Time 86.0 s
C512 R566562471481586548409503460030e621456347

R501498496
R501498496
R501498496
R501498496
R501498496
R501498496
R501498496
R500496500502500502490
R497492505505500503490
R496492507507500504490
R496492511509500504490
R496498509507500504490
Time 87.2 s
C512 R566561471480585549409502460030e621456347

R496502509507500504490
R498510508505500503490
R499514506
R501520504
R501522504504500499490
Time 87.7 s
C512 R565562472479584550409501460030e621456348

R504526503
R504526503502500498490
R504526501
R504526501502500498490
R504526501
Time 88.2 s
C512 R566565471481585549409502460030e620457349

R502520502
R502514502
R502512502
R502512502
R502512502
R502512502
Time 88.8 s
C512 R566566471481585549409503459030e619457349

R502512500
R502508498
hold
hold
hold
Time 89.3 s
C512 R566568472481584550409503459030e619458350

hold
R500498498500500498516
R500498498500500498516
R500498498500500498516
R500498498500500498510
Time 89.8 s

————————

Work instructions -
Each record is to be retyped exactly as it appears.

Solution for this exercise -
Time 86.0 s
C512 R566562471481586548409503460030e621456347

R501498496
R501498496
R501498496
R501498496
R501498496
R501498496
R501498496
R500496500502500502490
R497492505505500503490
R496492507507500504490
R496492511509500504490
R496498509507500504490
Time 87.2 s
C512 R566561471480585549409502460030e621456347

R496502509507500504490
R498510508505500503490
R499514506
R501520504
R501522504504500499490
Time 87.7 s
C512 R565562472479584550409501460030e621456348

R504526503
R504526503502500498490
R504526501
R504526501502500498490
R504526501
Time 88.2 s
C512 R566565471481585549409502460030e620457349

R502520502
R502514502
R502512502
R502512502
R502512502
R502512502
Time 88.8 s
C512 R566566471481585549409503459030e619457349

R502512500
R502508498
hold
hold
hold
Time 89.3 s
C512 R566568472481584550409503459030e619458350

hold
R500498498500500498516
R500498498500500498516
R500498498500500498516
R500498498500500498510
Time 89.8 s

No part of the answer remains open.